Come un riccio – 3

STORIA INTERATTIVA

La storia interattiva si conclude con i capitoli 5 e 6!

La nostra protagonista, Francesca, ha affrontato una visita inaspettata: Andrea, il ragazzo della festa accorso in suo aiuto, l’ha rintracciata e invitata a mangiare qualcosa assieme. Francesca ha ceduto, desiderosa di provare di nuovo la compagnia di qualcuno. Questo la rende felice, ma la distrae dal lavoro e inizia a commettere piccoli errori. Nulla di irreparabile, ma quando avviene un incontro burrascoso con una persona, a quel punto il “vaso di pandora” si rovescia e Francesca perde il controllo.
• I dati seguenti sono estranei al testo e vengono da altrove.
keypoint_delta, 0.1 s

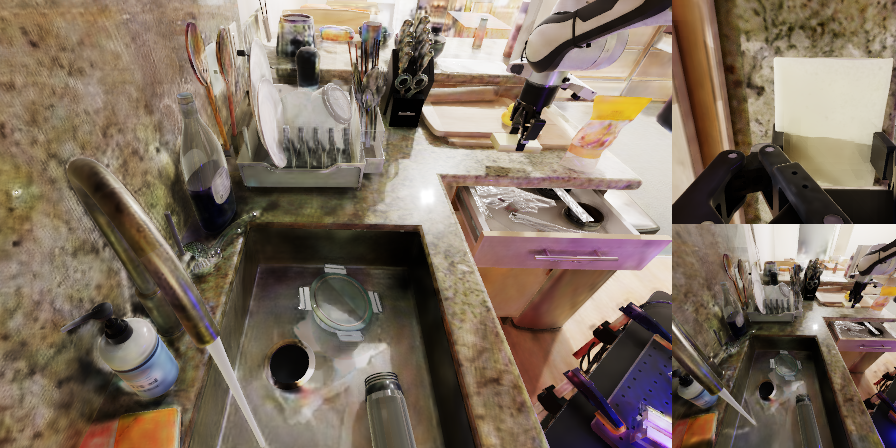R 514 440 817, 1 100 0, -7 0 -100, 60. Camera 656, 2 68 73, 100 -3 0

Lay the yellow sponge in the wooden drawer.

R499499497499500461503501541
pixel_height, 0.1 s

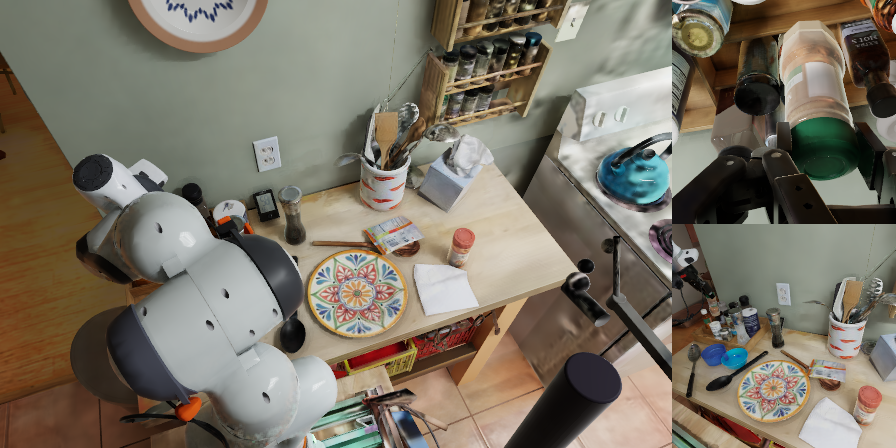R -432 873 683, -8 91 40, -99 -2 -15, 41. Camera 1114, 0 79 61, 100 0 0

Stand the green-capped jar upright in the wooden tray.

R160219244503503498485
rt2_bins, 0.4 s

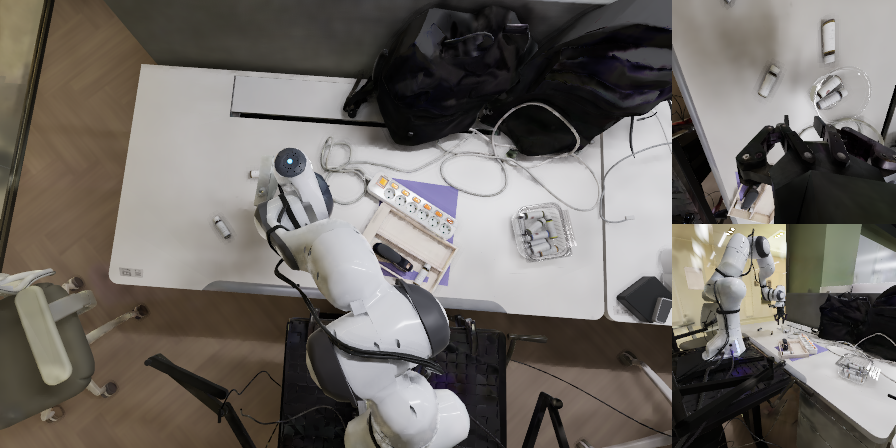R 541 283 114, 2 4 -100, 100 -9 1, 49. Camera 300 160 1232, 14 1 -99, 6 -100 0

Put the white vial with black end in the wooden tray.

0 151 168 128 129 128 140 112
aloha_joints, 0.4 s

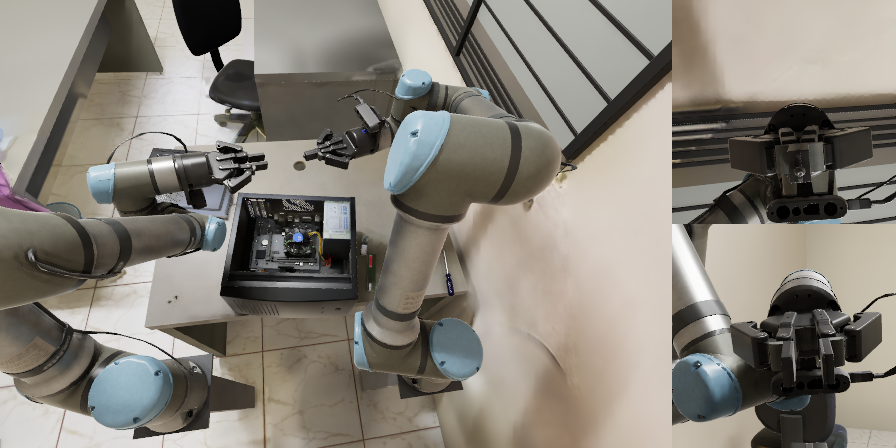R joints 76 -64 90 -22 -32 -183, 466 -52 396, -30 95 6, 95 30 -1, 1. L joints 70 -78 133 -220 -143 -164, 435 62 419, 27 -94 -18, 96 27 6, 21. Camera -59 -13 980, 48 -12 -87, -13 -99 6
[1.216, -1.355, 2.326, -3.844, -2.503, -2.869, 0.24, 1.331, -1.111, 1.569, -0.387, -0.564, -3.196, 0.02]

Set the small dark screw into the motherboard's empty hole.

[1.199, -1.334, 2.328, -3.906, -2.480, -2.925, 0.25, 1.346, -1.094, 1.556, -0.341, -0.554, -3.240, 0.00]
Nota di scrittura: la protagonista si è ritrovata ad affrontare degli ostacoli. Questi sono sempre più difficili a mano a mano che la storia prosegue. La protagonista va spinta fino al limite e lo si fa per avvicinarla alla sua area di pericolo, ovvero la paura che non riesce ad affrontare, i fantasmi del passato. A quel punto potrà mollare tutto e vivere peggio di prima oppure proseguire, raggiungere il suo punto di non ritorno, e risolvere i drammi della sua vita. O almeno provarci…

Capitolo 5
In un attimo era tornata alla vita di prima. Poche commissioni. Pasti a domicilio. Consegne di opere scritte da lei ma firmate da altri. Andrea era diventato un ricordo che aveva riposto su una mensola, pronto a raccogliere solo tanta polvere per poi essere, lentamente, dimenticato. Quando ripensava a lui, si rattristava. Le piaceva davvero, ma aveva avuto ciò che si era meritato. D’altronde doveva aspettarselo. Un tempo aveva spezzato il cuore di una persona e ora veniva punita. L’unica nota positiva era il fatto di aver passato poco tempo con Andrea e questo voleva dire che la ferita si sarebbe presto risanata. 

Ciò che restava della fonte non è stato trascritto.